If it is not a straight conversion where we renamed a.b.foo to a directly equivalent c.d.bar, then we should not be trying to interpret user intentions. Even with a auto rename we have issues where we would ignore the original name after the conversion if the use tried to set / use the original name.

Overall, it seems like we should provide a check config / migrate config utility that can be run offline before an upgrade that does these checks - then failing if it is still incorrect would be less painful. This might be a change in the way that we have handled upgrading in the past, but may benefit users.

EdColeman avatar Nov 21 '23 22:11 EdColeman

Could you be think of the code that tries to convert from old to new? (may have been master / manager specific)

Very possibly. I would have to do some digging. If it still exists, it would be in the server startup code path... possibly on configuration object construction, so maybe the ServerConfigurationFactory, ServerConfiguration, AccumuloConfiguration, Property, PropertyType, ServerContext, ClientContext, or some other related code (I realize this doesn't exactly narrow it down :smiley_cat: ).

In general, I would lean towards failing. Trying to interpret user intent usually seems to come back to being a bad thing.
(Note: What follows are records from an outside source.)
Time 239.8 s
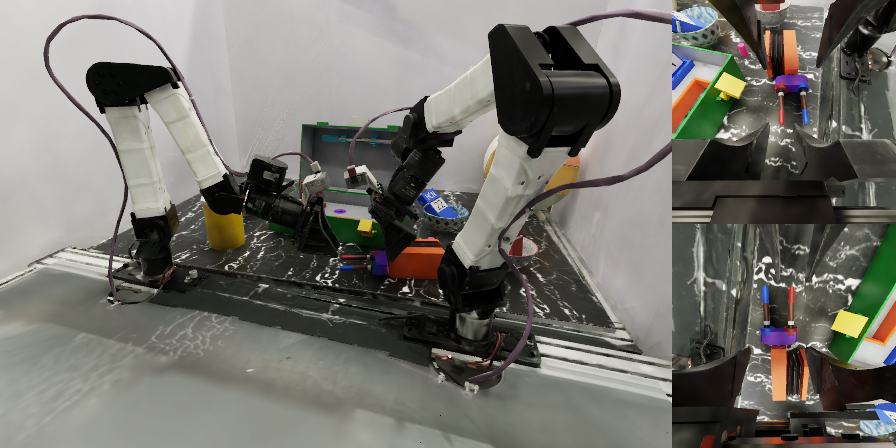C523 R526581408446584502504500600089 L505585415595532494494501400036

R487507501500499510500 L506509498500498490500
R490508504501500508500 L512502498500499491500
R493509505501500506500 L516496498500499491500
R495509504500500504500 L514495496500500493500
I definitely agree with that. In this case, though, it's probably safe to just delete it. The property was a "best effort" optimization... it did not critically change anything. And, at this point, the user doesn't have a choice... so there's not really any point in failing... it has to be removed... either by us or by them.

ctubbsii avatar Nov 21 '23 22:11 ctubbsii

Even if there is not consequence of just removing it - forcing them to make that change themselves has the benefit of forcing them to address something that was not having any effect. If they are okay with that, the can delete it and move on. However, if the have a "hey, wait a minute, I thought that was for...." they may figure out an alternate that meets their requirements,

EdColeman avatar Nov 21 '23 22:11 EdColeman

@ctubbsii - This has been modified to call ConfigCheckUtil.validate like other parts of the codebase. This will log a warning for any unknown properties and throw an error for malformed or incorrect properties (wrong type, etc.). Can you re-review when you get a chance? I'd like to get this merged up.

dlmarion avatar Feb 21 '24 13:02 dlmarion

I talked with @ctubbsii regarding this and he had two suggestions:

  1. This check likely makes sense for all upgrades, not just between specific versions
  2. Move the check to later in the upgrade process to ensure that all other upgrades are done. There could be an upgrade to the property structure or something that precludes this check from succeeding.

dlmarion avatar Feb 21 '24 17:02 dlmarion

Oh, also, this might be useful to put in 3.1, or even 2.1 as an extra upgrade check.